I am having a hard time no opening this post with an obscenity, as they keep talking about the housing bubble. We have a stock bubble, which I define as any market where the dividend yield is under 3%. We have left that area recently, but for 13 years we sat in the below 3% range on the SPX and Dow and the Nasdaq doesn't have a dividend save a few large stocks. The stock bubble has been so ridiculous that they quote long term statistics now that only encompass the bubble that began somewhere between 1993 and 1995.

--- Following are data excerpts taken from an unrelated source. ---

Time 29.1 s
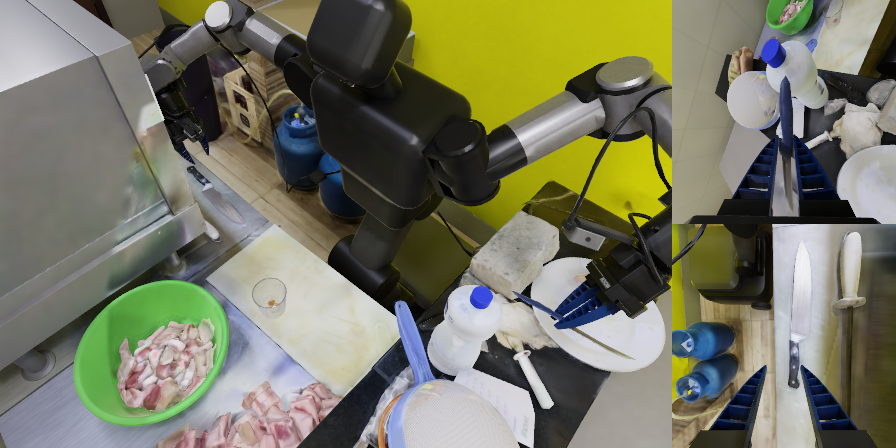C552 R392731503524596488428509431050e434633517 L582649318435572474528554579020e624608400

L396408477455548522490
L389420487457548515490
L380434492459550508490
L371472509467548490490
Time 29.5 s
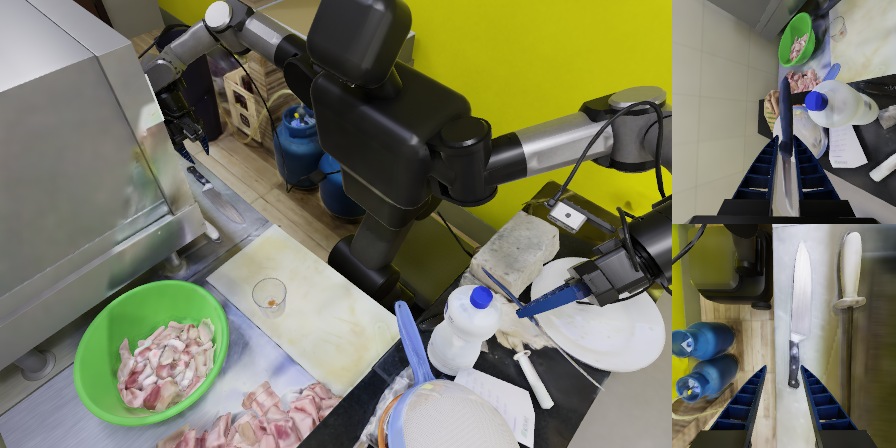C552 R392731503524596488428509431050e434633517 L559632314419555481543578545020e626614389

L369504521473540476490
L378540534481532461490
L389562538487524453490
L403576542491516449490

Long term the top of the SPX was defined as a 3% dividend. That is the top, not the bottom. Also, a downturn wasn't conducive to 3% dividends, but more like 5% dividends, the return necessary to hold stocks while the economy wasn't growing. This has happened for long periods of time in the past when the system could not produce its own inflation, a period we may be headed into now. Being that stocks use inflation to appreciate, running in place isn't conducive and you can get 3.6% or so on a 10 year treasury, so why hold stocks. But, we have a generation X that knows stocks always go up and a boomer generation that has to have stocks work or they are poor geezers who have bills that will consume their entire savings.
Another measure has been the percentage of GDP the market equates. The closing value of the SPX yesterday was 908 for a cap value of $7.949 trillion. This indicates the entire US market is worth about $11 trillion which is 80% of $13.75 trillion. I don't believe the US economy is any larger than that, but the point of this contention is that 1929 was capped at 80% of GDP and no prior market had ever traded higher, yet this one is [B]DOWN TO A BOTTOM IF YOU LISTEN TO THESE IDIOTS. [/B] We are at bubble valuations no matter how you slice the history of the market. The housing market could remedy a bubble by a 50% decline, but the stock market is still roughly in a bubble even 50% down. In fact we are as high today as we were in 1929 when dividends were headed upward.
The only difference between the stock bubble and the housing bubble is the housing bubble provided the cash for both and for the bubbles in automobiles. The market would have gone to 400 in 2002 had we not had AAA rated and evidently government backed FRE and FNM pumping triliions into the markets, spilling money all over the world to launch a boom in China and a huge jump in demand for commodities around the world. What the housing bubble floated were bubbles themselves, but I believe the stock market bubble actually got the whole poison punch party going.